L’exposition « Picasso. Tableaux magiques » au Musée national Picasso-Paris se penche sur une période précise de la carrière de l’artiste, lorsqu’entre l’été 1926 et le printemps 1930, il expérimente diverses formes plastiques et entame un nouveau chapitre de sa création à travers des peintures aux motifs étranges.

« Picasso.
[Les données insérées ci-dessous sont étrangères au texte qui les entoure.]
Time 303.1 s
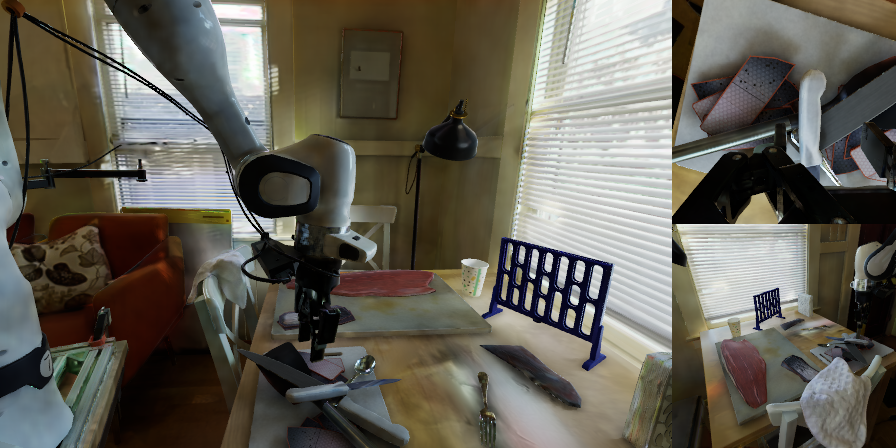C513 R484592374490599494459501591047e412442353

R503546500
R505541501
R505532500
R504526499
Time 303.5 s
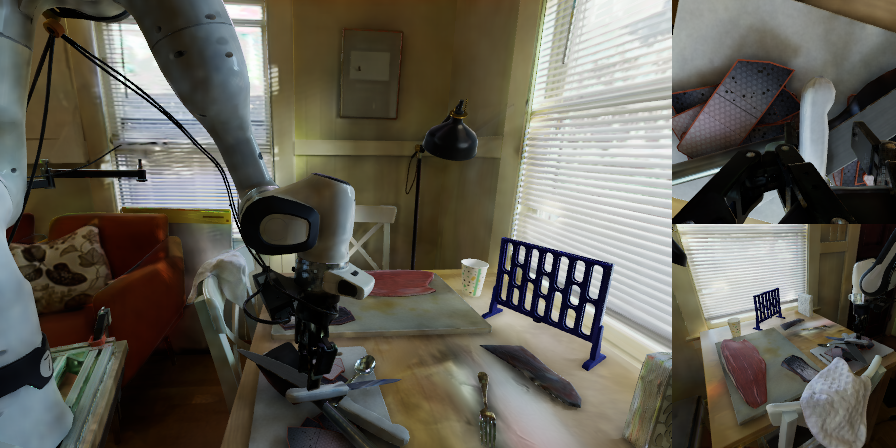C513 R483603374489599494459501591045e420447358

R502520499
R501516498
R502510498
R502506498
Tableaux magiques » : un intense cycle picassien

Le titre de l’exposition reprend l’expression du critique d’art Christian Zervos qui, dès 1938, qualifie de « tableaux magiques » le vaste ensemble de peintures que Pablo Picasso réalise de l’été 1926 à la fin du premier trimestre de l’année 1930. Ce cycle d’œuvres comporte environ cent cinquante peintures aux caractéristiques plastiques et thématiques communes : extrêmement formalisées et reposant sur un système de signes, elles montrent des figures, d’abord composées de plans et de lignes, puis au contraire de surprenants volumes, qui semblent se transformer en permanence et représentent surtout des têtes et des corps, parfois dans le décor de l’atelier.
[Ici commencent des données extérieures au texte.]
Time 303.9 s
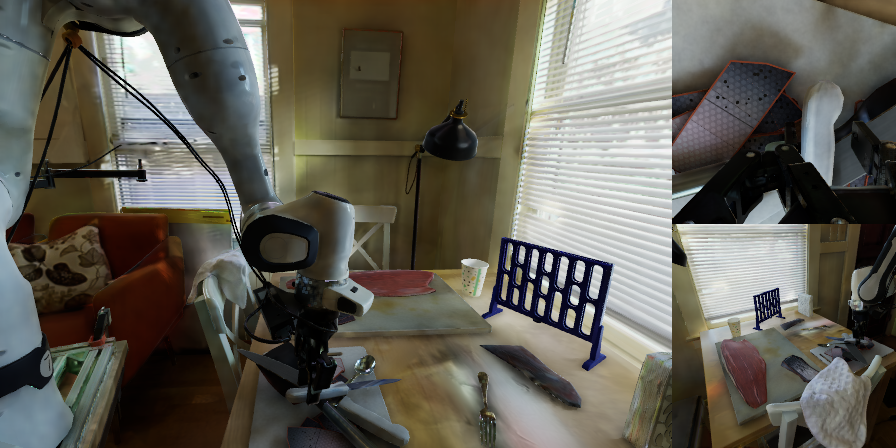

Les formes nouvelles, inventivité créative et la radicalité dont témoigne l’ensemble dit des « tableaux magiques » de Pablo Picasso, qui annonce la puissance du tableau Guernica, ont d’emblée généré des analyses passionnées, qui perdurent aujourd’hui. Première exposition exclusivement dédiée à cette période picassienne, « Picasso. Tableaux magiques » rassemble exceptionnellement une grande partie de ces œuvres singulières aujourd’hui dispersées à travers le monde et les replace dans le contexte du surréalisme et des courants intellectuels et psychanalytiques de l’époque.

Les « tableaux magiques » de Pablo Picasso annoncent Guernica

Le caractère magique de ce cycle d’œuvres de Pablo Picasso peut se lire dans le mode opératoire du peintre qui tracent en série leurs lignes sinueuses formant des doubles profils, des éléments anatomiques modifiés ou déplacés, selon un rythme soutenu et répétitif qui évoque les formules magiques et les pratiques incantatoires. Le principe de la métamorphose traverse l’ensemble de ces tableaux comme en témoignent des compositions dans lesquelles Pablo Picasso transforme des dessins de baigneuses en ce qui ressemble à un projet de figures sculpturales aux gestes et parties corporelles exagérés. Alors que Pablo Picasso s’intéresse à la sculpture à partir de l’automne 1928, ses peintures et dessins en subissent l’influence et évoluent vers la monumentalité.

Autre élément en filigrane de cet ensemble : l’atelier de l’artiste, lieu primordial où la naissance de l’œuvre repose sur la collaboration entre l’artiste et son modèle. Ainsi plusieurs expérimentations pour représenter des têtes et des figures donnent lieu à des compositions d’atelier. L’exposition s’intéresse dans sa partie intitulée « Ecrits magiques » à la réception des « Tableaux magiques » de Pablo Picasso par les cercles intellectuels, du critique d’art allemand Carl Einstein qui y voit un « réalisme mythique » au surréaliste André Breton, qui y voit l’œuvre d’un de ses pères spirituels.